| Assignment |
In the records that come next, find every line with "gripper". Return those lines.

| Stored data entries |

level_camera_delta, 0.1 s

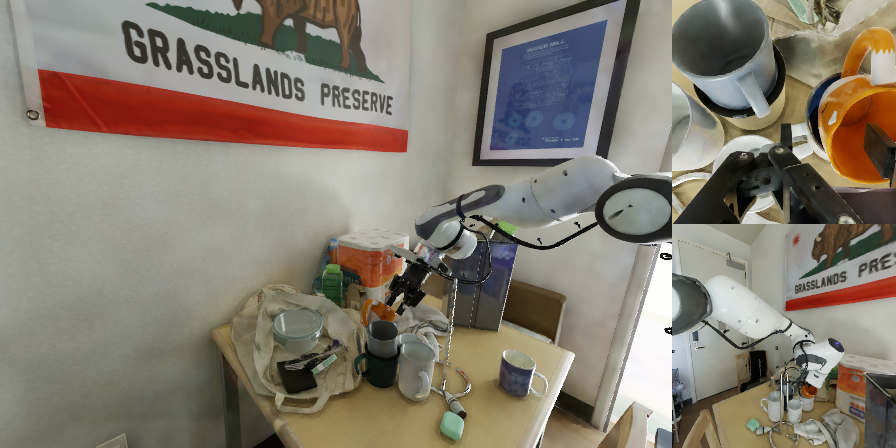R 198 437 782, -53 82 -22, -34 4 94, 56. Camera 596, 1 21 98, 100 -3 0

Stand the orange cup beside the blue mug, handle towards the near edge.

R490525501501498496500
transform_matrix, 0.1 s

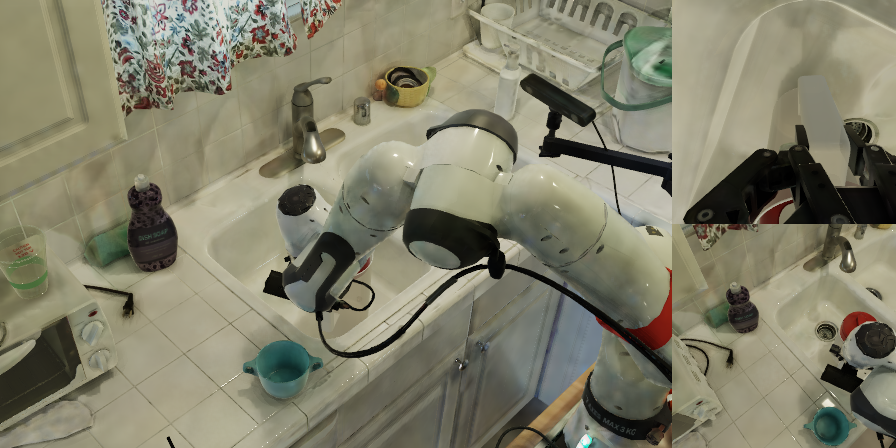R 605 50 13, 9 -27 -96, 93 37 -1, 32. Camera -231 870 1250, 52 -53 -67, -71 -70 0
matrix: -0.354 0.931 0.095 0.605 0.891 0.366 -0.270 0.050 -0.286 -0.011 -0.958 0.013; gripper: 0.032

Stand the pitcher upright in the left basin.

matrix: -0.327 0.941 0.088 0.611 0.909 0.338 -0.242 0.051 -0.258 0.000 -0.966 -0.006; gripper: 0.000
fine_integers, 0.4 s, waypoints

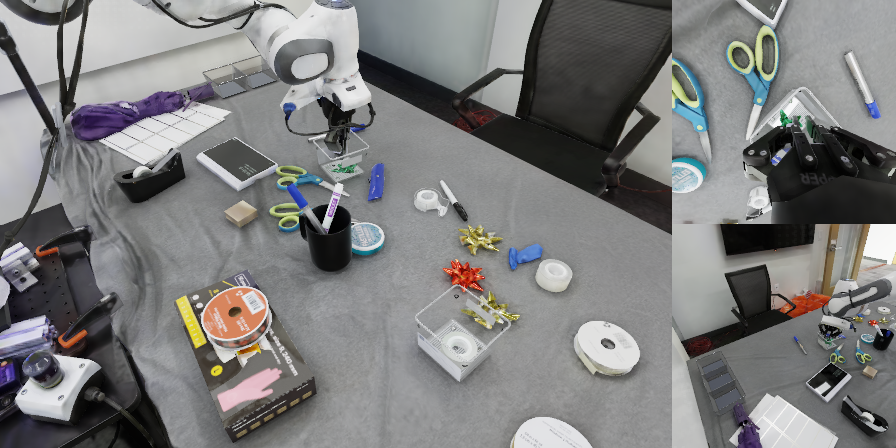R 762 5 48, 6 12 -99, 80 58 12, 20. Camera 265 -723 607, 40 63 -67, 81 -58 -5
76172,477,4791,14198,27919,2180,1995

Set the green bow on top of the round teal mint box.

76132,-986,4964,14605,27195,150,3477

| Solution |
matrix: -0.354 0.931 0.095 0.605 0.891 0.366 -0.270 0.050 -0.286 -0.011 -0.958 0.013; gripper: 0.032
matrix: -0.327 0.941 0.088 0.611 0.909 0.338 -0.242 0.051 -0.258 0.000 -0.966 -0.006; gripper: 0.000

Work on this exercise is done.